(CDC file art)
Published by arrangement with The Lund Report https://www.thelundreport.org/
Specialists at Oregon State University’s veterinary laboratory figured they could help the state ramp up testing for coronavirus. They run a sophisticated facility with state-of-the-art testing equipment, and they’re experts at diagnostics and tracking viruses.
But they couldn’t just start running COVID-19 tests. They faced a tangle of red tape.
So they approached the Oregon Health Authority, and a lawmaker contacted Gov. Kate Brown’s office for help. That led nowhere. The authority did not give them any support, and Brown’s office did not follow up with them, according to interviews and documents obtained by The Lund Report.
The lab’s managers did not give up. They forged ahead, dismantling obstacles without the state’s help. They joined forces with a commercial medical lab in Corvallis. In a joint effort, the two labs plan to launch their first COVID-19 tests on Wednesday. The project expects to run nearly 1,000 COVID-19 a day, giving Oregon a much-needed boost in its efforts to track the virus. Right now, Oregon tests between 7,000 and 8,000 people a week, Brown said.
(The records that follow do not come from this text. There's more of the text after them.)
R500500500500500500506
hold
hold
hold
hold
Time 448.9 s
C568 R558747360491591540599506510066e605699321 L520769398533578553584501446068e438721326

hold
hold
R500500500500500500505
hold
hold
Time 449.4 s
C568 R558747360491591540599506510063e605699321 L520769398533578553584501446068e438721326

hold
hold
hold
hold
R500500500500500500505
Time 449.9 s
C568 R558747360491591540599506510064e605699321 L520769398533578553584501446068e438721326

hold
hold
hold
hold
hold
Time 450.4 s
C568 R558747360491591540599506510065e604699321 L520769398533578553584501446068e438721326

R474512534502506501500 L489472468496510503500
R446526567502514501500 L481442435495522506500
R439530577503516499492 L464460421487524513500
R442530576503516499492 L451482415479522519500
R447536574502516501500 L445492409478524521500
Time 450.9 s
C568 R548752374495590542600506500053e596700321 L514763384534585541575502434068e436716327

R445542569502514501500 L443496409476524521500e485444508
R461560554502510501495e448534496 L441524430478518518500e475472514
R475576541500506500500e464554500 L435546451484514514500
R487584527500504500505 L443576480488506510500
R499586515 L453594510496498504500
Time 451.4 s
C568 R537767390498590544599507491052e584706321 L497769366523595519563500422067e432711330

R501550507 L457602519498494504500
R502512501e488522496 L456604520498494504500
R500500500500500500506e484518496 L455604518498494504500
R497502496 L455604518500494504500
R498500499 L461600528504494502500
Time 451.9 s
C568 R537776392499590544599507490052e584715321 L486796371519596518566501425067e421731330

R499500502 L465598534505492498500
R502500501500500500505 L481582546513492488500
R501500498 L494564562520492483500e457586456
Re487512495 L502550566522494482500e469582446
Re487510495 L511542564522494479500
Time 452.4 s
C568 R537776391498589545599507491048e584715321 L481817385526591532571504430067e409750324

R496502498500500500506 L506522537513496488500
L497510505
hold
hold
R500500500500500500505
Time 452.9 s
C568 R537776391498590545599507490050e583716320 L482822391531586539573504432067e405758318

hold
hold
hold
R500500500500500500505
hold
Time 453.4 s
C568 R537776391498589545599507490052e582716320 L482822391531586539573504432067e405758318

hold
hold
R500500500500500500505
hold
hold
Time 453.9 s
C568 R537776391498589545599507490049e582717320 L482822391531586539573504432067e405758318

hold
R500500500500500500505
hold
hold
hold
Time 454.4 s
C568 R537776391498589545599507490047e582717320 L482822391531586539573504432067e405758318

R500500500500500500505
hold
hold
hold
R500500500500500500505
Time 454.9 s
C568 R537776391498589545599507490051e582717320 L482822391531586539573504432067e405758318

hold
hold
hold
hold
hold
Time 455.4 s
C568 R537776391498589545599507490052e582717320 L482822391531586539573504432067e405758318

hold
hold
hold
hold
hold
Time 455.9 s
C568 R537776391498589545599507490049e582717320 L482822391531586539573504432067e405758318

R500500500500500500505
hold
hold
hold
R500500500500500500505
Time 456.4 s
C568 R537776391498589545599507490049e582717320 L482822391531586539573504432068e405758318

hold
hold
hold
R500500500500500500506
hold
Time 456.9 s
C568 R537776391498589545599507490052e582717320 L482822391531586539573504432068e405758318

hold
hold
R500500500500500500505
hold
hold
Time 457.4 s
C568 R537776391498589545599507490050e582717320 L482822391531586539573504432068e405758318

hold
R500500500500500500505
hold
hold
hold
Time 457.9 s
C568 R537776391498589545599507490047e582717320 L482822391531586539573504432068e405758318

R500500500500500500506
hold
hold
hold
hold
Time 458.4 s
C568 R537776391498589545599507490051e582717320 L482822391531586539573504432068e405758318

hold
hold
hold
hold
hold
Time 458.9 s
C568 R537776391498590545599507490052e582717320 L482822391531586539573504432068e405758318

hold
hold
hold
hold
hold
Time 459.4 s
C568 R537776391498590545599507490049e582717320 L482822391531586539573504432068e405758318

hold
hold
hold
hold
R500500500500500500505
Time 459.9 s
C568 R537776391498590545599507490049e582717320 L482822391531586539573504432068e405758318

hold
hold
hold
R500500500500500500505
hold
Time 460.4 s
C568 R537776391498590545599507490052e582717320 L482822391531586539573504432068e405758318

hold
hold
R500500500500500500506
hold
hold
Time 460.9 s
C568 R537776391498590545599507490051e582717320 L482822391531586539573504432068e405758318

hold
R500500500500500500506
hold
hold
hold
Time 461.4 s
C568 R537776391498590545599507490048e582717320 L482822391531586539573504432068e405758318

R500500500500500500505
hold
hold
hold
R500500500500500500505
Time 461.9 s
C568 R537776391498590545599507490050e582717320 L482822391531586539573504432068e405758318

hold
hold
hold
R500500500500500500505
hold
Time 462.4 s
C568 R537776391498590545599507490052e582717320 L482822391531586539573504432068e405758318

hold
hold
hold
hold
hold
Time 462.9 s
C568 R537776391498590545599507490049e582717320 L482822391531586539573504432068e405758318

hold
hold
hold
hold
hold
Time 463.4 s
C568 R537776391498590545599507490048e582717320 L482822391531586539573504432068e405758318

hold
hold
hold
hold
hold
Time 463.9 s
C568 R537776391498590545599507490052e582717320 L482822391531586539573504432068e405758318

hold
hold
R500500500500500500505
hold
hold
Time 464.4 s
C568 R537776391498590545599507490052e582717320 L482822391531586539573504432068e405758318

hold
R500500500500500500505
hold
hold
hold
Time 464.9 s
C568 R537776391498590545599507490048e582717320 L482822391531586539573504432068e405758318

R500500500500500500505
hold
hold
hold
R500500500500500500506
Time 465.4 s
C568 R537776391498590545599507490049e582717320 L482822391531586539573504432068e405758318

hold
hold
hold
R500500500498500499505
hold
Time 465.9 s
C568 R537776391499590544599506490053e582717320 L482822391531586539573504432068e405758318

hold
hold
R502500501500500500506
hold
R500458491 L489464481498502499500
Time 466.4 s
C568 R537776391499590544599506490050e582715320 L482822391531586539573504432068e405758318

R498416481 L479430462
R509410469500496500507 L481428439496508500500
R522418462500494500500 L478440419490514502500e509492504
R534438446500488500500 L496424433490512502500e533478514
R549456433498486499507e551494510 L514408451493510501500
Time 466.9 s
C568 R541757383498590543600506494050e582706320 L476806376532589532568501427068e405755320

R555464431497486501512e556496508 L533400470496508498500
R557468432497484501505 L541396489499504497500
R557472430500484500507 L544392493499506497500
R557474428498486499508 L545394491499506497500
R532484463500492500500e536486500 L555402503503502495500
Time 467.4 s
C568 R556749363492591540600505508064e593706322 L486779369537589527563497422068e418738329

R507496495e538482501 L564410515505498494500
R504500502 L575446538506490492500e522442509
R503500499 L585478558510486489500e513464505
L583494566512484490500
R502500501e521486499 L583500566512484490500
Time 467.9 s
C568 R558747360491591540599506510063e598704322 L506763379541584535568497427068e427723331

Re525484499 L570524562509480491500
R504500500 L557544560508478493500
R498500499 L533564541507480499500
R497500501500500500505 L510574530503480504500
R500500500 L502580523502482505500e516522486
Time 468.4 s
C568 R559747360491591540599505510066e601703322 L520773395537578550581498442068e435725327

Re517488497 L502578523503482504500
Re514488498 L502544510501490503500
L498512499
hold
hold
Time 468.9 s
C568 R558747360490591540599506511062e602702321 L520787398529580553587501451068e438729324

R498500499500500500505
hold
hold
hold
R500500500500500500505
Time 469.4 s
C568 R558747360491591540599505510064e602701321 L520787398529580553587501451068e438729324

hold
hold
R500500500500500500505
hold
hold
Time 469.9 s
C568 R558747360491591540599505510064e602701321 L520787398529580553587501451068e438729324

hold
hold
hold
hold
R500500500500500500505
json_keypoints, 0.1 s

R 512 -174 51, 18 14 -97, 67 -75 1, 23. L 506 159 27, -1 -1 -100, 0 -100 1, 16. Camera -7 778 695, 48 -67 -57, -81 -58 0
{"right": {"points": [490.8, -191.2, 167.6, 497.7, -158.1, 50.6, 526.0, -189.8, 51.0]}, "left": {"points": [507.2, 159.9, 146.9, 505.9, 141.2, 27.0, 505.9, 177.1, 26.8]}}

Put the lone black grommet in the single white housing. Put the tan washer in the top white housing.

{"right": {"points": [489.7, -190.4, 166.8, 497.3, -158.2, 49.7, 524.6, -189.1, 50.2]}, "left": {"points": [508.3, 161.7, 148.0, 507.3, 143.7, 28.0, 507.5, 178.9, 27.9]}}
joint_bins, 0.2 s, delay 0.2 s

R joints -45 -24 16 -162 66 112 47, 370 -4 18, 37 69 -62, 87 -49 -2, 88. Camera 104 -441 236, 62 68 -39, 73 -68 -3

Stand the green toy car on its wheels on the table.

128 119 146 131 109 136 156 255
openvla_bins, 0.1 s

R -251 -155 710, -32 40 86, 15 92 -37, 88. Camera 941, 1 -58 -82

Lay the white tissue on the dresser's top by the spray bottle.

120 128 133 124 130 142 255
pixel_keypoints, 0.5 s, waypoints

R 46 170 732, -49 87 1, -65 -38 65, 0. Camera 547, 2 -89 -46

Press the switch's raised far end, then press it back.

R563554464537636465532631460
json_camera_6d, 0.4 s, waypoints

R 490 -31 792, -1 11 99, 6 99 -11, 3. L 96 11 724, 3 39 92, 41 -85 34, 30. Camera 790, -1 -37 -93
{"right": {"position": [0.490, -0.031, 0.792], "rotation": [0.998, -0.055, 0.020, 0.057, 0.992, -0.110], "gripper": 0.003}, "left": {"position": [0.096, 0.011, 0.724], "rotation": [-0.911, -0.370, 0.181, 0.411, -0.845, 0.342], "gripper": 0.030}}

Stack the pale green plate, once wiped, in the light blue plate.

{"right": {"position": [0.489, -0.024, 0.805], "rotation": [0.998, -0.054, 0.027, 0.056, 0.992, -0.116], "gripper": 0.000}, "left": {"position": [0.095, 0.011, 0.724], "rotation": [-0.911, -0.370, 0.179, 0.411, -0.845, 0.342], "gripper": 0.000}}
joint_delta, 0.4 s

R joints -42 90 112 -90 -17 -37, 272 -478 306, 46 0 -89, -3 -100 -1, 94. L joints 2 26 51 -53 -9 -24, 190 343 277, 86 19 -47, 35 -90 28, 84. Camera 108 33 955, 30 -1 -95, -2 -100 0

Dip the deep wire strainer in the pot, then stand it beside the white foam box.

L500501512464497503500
Oregon’s lack of adequate testing infrastructure has dogged the state’s efforts to contain the virus. State public health officials repeatedly have said the state needs more tests to halt the spread, something that Brown repeated at a news conference on Tuesday. “We need to ramp up testing in every region of the state,” she said.
Yet state officials did not pursue a homegrown opportunity that taps the expertise of an Oregon university research laboratory.
From the start, testing has lagged in Oregon. Initial kits from the Centers for Disease Control and Prevention were faulty, and there was a lack of supplies. The state expected all tests to be conducted at the public health lab in Hillsboro but has since allowed testing by five hospital systems, two private labs and the University of Washington. Still, the state only has results for about 30,000 people, according to an Oregon Health Authority report on Monday.
The OSU project shines a light on the difficulties faced by entities outside the public health system to help Oregon track and quell the epidemic. The Oregon Health Authority apparently failed to recognize the contribution a veterinary lab could make despite examples in other states.
University veterinary labs in at least two other states – Colorado and Oklahoma – have been conducting COVID-19 testing for weeks. Each can process hundreds of tests a day. Their veterinary labs – unlike OSU’s – had help from public authorities.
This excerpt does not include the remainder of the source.